CLAES OLDENBURG
The gigantic cherry and "spoon bridge" on
this month's cover have become symbols for Minneapolis. The sculpture
is one of the most fantasy-filled works of Swedish-born pop artist Claes
Oldenburg, and even incorporates a fountain.
69-year old Claes Oldenburg is in the news again this
summer with the first retrospective in England in over 25 years at the
prestigious Hayward Gallery in London.
Born in Stockholm in 1929, Oldenburg spent much of his
youth in Chicago where his father was Consul General for Sweden. After
a stint as a journalist, the Yale graduate started devoting more and more
time to art, at first gaining fame as a performance artist who staged
countless "happenings".
When "pop art" exploded Oldenburg's sculptures
of make-believe food became a given in art history books. His gigantic
Ice cream Sundaes, Hamburgers, Chocolate Eclairs, Pecan Pies, Hot Dogs
and the chef d'oeuvre "Two Cheeseburgers with everything" (1961)
explored the sheer vulgarity and tastelessness of the object.

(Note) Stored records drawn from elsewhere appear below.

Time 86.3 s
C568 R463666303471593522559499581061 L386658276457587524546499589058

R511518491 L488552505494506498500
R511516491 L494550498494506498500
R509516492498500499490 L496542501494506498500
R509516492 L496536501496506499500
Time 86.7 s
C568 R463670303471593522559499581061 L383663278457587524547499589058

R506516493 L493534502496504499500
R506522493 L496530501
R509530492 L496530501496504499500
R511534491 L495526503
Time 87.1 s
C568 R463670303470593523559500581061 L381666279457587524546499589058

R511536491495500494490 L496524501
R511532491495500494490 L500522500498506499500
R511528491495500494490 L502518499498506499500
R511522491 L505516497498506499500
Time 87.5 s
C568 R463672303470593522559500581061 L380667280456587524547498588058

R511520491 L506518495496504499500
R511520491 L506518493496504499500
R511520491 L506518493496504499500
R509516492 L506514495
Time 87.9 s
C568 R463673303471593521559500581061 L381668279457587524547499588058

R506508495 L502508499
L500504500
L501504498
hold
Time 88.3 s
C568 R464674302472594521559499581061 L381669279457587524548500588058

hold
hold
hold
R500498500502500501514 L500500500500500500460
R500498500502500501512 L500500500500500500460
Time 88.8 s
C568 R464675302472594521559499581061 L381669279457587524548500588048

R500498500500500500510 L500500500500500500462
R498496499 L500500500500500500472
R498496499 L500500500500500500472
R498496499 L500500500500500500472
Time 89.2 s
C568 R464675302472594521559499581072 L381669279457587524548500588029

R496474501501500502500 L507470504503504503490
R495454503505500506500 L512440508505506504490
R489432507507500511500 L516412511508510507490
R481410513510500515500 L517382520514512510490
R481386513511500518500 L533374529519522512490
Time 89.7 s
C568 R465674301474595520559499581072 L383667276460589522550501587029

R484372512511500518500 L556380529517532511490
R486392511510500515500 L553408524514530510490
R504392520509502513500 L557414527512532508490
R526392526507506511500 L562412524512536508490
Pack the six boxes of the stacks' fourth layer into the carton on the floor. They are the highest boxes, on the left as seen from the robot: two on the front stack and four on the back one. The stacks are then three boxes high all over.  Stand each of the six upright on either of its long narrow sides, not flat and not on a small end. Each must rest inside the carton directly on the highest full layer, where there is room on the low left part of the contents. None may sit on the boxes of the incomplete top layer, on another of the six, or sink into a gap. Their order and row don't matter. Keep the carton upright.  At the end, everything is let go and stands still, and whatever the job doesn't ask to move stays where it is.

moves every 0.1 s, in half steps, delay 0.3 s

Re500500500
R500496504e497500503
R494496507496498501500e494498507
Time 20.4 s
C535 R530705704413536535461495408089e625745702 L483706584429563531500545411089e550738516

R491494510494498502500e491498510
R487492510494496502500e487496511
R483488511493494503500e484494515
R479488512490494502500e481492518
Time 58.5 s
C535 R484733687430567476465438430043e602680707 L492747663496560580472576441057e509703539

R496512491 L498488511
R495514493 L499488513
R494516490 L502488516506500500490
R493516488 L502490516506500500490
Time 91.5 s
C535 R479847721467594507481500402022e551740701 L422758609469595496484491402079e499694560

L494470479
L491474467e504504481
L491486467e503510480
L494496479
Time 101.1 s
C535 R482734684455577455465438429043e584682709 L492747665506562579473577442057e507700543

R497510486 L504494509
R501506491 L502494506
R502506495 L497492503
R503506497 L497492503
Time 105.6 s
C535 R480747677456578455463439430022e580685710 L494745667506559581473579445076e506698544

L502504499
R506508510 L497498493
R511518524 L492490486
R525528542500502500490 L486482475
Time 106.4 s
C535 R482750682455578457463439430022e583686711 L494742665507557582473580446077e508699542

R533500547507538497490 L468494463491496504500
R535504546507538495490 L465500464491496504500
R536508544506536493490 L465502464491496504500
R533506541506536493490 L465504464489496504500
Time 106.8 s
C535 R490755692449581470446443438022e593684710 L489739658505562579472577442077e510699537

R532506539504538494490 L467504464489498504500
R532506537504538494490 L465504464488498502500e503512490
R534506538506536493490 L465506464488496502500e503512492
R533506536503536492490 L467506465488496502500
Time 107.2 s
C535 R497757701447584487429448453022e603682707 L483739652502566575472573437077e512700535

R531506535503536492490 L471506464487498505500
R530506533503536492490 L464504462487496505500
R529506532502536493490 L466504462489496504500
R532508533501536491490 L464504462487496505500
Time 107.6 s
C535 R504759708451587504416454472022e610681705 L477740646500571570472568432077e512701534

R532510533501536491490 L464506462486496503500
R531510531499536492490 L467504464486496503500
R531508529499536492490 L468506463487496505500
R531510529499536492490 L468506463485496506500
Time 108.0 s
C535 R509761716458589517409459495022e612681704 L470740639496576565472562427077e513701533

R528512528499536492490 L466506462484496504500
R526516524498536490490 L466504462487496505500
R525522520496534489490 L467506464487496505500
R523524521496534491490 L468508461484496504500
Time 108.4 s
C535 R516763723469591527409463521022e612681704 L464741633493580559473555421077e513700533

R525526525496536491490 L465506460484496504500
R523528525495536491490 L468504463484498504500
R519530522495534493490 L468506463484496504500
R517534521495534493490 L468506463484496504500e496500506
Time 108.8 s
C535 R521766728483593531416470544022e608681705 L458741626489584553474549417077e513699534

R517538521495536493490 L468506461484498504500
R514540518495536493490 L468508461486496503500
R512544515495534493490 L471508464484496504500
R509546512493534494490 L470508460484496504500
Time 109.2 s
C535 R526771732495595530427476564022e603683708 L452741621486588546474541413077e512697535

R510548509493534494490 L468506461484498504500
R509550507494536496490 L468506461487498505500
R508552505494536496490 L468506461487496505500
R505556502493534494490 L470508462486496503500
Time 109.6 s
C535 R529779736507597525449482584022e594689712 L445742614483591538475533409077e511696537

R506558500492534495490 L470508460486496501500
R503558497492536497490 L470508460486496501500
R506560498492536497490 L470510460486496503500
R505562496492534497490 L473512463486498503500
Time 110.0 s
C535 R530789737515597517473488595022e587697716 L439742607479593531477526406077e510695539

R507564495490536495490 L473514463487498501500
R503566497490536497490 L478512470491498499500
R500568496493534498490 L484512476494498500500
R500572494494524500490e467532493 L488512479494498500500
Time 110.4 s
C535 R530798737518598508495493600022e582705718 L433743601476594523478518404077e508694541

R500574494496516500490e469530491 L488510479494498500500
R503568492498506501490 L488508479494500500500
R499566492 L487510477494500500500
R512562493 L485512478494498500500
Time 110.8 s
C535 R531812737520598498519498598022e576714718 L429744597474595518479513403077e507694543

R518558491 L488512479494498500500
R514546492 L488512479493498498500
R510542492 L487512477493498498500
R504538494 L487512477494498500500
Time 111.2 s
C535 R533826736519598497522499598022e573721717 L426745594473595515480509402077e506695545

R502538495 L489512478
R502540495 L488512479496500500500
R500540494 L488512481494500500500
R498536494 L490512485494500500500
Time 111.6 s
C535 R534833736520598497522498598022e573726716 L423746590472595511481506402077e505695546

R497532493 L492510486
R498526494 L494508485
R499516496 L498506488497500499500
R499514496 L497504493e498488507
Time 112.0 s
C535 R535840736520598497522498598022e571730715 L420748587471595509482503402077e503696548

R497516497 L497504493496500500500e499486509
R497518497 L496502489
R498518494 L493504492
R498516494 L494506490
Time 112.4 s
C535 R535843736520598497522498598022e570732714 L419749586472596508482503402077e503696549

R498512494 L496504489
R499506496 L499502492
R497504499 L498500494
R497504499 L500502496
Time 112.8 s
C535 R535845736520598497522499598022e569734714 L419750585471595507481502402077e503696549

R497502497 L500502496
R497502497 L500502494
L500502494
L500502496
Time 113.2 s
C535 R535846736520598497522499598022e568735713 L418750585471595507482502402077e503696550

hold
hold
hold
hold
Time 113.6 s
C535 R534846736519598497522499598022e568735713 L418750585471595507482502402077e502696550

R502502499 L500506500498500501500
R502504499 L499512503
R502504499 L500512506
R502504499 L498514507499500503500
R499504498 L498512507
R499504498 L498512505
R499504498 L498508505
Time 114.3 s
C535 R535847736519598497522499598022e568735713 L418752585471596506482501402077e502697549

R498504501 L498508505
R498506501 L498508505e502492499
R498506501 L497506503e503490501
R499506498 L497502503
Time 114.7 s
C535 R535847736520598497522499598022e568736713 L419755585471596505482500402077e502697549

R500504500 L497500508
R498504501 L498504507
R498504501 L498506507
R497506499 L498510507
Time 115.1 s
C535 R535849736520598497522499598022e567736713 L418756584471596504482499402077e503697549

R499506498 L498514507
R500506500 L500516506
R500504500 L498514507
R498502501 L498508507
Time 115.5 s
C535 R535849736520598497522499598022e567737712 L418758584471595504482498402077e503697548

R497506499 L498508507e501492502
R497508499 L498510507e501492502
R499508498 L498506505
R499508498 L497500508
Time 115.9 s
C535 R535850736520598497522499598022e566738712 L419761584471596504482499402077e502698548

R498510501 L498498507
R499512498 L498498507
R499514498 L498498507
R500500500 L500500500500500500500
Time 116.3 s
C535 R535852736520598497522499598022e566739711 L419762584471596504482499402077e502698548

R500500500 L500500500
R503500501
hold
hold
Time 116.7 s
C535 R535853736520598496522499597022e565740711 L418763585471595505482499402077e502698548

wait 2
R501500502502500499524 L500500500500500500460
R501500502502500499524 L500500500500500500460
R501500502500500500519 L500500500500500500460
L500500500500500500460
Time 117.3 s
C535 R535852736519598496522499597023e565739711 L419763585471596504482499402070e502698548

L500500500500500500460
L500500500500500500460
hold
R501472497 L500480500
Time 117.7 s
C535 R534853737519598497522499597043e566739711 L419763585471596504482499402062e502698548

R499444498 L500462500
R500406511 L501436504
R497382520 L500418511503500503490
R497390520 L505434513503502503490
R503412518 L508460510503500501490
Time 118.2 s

The first objects looked mostly like ice cream parlour
props but later ones like a gigantic slice of cake were stuffed and stitched
together by Oldenburg's wife. and assistants long before Warhol started
his assembly line in the factory.
The first Oldenburg pieces were primarily food items,
but these were soon followed by both hard and soft vinyl sculptures of
toothbrushes, saws, icepacks, martini glasses as well as used teabags
and spent matches. Some of these popular icons like lipsticks were also
suggested as enormous pre-Christo sculptures. A few like the hundred-foot
tall baseball bat (Batcolumn 1977) in steel in Chicago were erected and
are now popular landmarks.
Claes Oldenburg has worked in many styles and mediums.
Among his most famous works are "Bedroom Ensemble" which was
a full-scale installation of a motel room, and "London knees"
(multiples originally cast from a sawed-off pair of legs from a mannequin)
and "Geometric Mouse" that is a sort of abstraction of Mickey
Mouse. When Oldenburg exhibited at the Moderna Museet in Stockholm, he
cast multiples of crisp bread (Knäckebröd, 1966) in iron.
Claes Oldenburg has lived and worked in many parts of
the world, but he will always be connected to the United States through
the wry yet "affectionate monuments to the transient culture of his
adopted country".
He is now re-married to art historian Coosje van Bruggen.
His brother Richard Oldenburg who was Swedish American of the Year in
1995 was for many years head of the MOMA Museum of Modern Art in New York.